AbstractGPs.jl
AbstractGPs.jl copied to clipboard
Test VFE with the naive implementation
Summary
We currently lack any test to confirm the predictive distribution is matching what is prescribed by the original papers -
- VFE: M. K. Titsias. "Variational learning of inducing variables in sparse Gaussian processes". In: Proceedings of the Twelfth International Conference on Artificial Intelligence and Statistics. 2009.
- DTC: M. Seeger, C. K. I. Williams and N. D. Lawrence. "Fast Forward Selection to Speed Up Sparse Gaussian Process Regression". In: Proceedings of the Ninth International Workshop on Artificial Intelligence and Statistics. 2003
This is an attempt at fixing that.
The predictive distribution for both DTC and VFE should be the same -- projected process (PP)? This PR is currently checking it against DTC's predictive distribution defined in Quinonero-Candela's Eq 20b
With these tests, we can identify a subjectively small but consistent discrepancy between my computationally naive test implementation and the package's implementation. Not sure if it is a bug in the test.

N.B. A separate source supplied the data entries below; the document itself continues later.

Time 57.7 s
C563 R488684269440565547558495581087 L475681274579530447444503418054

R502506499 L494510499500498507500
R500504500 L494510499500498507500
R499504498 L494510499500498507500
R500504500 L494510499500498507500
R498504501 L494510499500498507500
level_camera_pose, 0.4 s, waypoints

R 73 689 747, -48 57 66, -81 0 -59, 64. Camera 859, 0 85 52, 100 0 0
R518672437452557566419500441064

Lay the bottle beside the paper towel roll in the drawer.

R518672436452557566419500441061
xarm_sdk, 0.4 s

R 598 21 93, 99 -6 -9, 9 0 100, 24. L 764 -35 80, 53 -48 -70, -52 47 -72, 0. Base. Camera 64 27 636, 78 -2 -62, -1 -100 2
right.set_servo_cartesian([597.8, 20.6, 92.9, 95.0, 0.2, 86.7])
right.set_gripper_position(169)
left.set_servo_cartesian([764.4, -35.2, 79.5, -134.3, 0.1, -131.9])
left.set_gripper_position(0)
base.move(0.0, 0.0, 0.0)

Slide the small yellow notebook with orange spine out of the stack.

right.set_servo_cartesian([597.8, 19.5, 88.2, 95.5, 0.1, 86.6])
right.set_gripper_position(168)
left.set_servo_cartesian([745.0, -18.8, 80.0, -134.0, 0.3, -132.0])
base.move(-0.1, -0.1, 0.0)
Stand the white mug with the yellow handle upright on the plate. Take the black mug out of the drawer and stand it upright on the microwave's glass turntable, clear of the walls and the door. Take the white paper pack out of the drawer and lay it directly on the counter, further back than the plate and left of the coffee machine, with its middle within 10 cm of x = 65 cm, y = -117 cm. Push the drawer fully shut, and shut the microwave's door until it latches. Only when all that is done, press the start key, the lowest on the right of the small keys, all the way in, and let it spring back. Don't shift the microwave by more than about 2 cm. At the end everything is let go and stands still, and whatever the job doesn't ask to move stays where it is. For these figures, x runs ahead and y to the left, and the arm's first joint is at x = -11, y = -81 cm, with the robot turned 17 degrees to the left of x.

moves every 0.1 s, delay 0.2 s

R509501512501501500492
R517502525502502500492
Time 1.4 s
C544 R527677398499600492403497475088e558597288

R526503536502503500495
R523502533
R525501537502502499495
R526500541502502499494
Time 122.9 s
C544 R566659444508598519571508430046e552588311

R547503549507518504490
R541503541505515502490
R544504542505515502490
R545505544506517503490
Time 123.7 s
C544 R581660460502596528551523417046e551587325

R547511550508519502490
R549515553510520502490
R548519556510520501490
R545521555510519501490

julia> inv(LinearAlgebra.Diagonal(1e-12 * ones(5))) *
kernelmatrix(k, x_test, u) *
Σ(x, u) *
kernelmatrix(k, u, x) *
y
5-element Vector{Float64}:
2.2822711905989306
1.619419315942234
2.4886061448883043
0.13716866592873223
-1.4776904851124237
julia> mean(f_approx_post, x_test)
5-element Vector{Float64}:
2.2632581110918366
1.620565927921467
2.540609342124296
0.16377806765055059
-1.6899264788845625
julia> kernelmatrix(k, x_test, x_test) - q(x_test, x_test) +
kernelmatrix(k, x_test, u) * Σ(x, u) * transpose(kernelmatrix(k, x_test, u))
5×5 Matrix{Float64}:
0.148276 0.0509091 -0.00913296 -0.045995 0.0149131
0.0506096 0.0490361 -0.00308661 -0.0382136 0.0114484
-0.00913856 -0.00307898 0.0389262 0.0023531 -0.000731468
-0.046091 -0.038105 0.00236565 0.131079 -0.058772
0.0148782 0.0114382 -0.00071384 -0.0587383 0.308568
julia> cov(f_approx_post, x_test)
5×5 Matrix{Float64}:
0.150214 0.0511708 -0.00932485 -0.0470627 0.0133652
0.0511708 0.0493259 -0.00309447 -0.0388128 0.0106505
-0.00932485 -0.00309447 0.0389497 0.00241128 -0.000594857
-0.0470627 -0.0388128 0.00241128 0.132985 -0.0552457
0.0133652 0.0106505 -0.000594857 -0.0552457 0.300714
With these tests, we can identify a subjectively small but consistent discrepancy between my computationally naive test implementation and the package's implementation. Not sure if it is a bug in the test.
I'm pretty sure that your mean calculation doesn't take the fact that the prior has non-zero mean into account. I think you need something like
@test map(sin, x_test) + inv(LinearAlgebra.Diagonal(1e-12 * ones(5))) *
kernelmatrix(k, x_test, u) *
Σ(x, u) *
kernelmatrix(k, u, x) *
(y - map(sin, x)) ≈ mean(f_approx_post, x_test)
instead.
As regards the covariance, note that the predictive covariance at locations other than the pseudo-inputs are different between the VFE and DTC.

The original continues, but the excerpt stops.